Toshiba has been looking to sell its chip business for quite some time now, and has been shopping around looking for buyers. And now according to sources of Reuters, it appears that it may have a buyer – which is a consortium that includes Western Digital. In addition to Western Digital, this consortium does also include a private equity firm from the US, KKR & CO. As well as Innovation Network Corp of Japan and the Development Bank of Japan, of which will offer 300 billion yen each, of the 1.9 trillion yen the consortium is offering Toshiba. There are also some other Japanese firms that will be investing around 50 billion yen each, and this is to ensure that around 60% of the company is controlled by domestic firms.
Toshiba has been shopping its memory chip business around to sell to help offset the losses that its US nuclear business has suffered as of late. This is a big deal for Toshiba and other companies in the memory chip business like Western Digital, seeing as Toshiba has the biggest market share. As expected, there has been a lot of buyers interested in picking up the chip business from Toshiba, but so far no one has made a deal that Toshiba has been unable to refuse. Toshiba still has not commented on this proposed deal here – but it’s also important to remember that Toshiba cannot comment until the deal is official, or it could face more legal issues.

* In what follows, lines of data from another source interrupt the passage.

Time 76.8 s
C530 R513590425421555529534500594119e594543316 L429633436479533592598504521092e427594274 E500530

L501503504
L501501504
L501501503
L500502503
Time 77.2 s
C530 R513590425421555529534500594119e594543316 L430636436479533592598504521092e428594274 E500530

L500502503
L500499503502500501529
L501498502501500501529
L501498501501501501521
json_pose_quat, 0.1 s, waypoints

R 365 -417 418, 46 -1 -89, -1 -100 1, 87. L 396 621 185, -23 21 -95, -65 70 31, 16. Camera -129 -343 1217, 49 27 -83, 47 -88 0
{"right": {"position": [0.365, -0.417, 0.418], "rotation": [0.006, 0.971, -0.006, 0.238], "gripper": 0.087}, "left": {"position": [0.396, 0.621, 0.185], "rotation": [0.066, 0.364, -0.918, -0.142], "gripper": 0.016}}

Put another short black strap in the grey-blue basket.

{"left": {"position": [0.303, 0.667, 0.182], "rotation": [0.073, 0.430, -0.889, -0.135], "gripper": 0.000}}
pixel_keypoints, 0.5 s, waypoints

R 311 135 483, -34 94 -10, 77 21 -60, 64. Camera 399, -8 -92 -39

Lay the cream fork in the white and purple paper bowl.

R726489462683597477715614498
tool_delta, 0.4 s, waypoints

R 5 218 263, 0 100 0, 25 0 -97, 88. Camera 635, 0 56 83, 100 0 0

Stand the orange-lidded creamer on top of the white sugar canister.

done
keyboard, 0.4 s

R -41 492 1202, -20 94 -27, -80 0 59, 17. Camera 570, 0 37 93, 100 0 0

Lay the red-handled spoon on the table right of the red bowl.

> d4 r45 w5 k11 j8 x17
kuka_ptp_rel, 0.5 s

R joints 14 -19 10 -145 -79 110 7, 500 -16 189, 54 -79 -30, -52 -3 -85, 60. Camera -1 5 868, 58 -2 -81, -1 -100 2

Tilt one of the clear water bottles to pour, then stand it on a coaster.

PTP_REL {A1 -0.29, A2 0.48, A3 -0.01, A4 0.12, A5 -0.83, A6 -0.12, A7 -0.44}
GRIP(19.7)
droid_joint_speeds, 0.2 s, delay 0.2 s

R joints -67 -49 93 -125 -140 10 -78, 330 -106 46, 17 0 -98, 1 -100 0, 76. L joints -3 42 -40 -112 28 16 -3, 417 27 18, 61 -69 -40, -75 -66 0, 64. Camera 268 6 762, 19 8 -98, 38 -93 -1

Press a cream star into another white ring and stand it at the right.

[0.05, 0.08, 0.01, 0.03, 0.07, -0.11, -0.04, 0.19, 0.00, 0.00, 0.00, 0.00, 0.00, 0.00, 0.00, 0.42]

The company is looking to settle in with a buyer by the end of this month. Since a deal would take about 6 months or more for the regulatory process to complete and the sale be approved, Toshiba needs to get it sorted by the end of August, or it’ll take a huge hit on its earnings. That is obviously something that no publicly-traded company wants to do. For Toshiba this is a big deal because it does not want to report negative net worth or have liabilities exceeding assets for a second year in a row, as that could result in Toshiba being delisted from the Tokyo Stock Exchange. Toshiba’s fiscal year ends in March.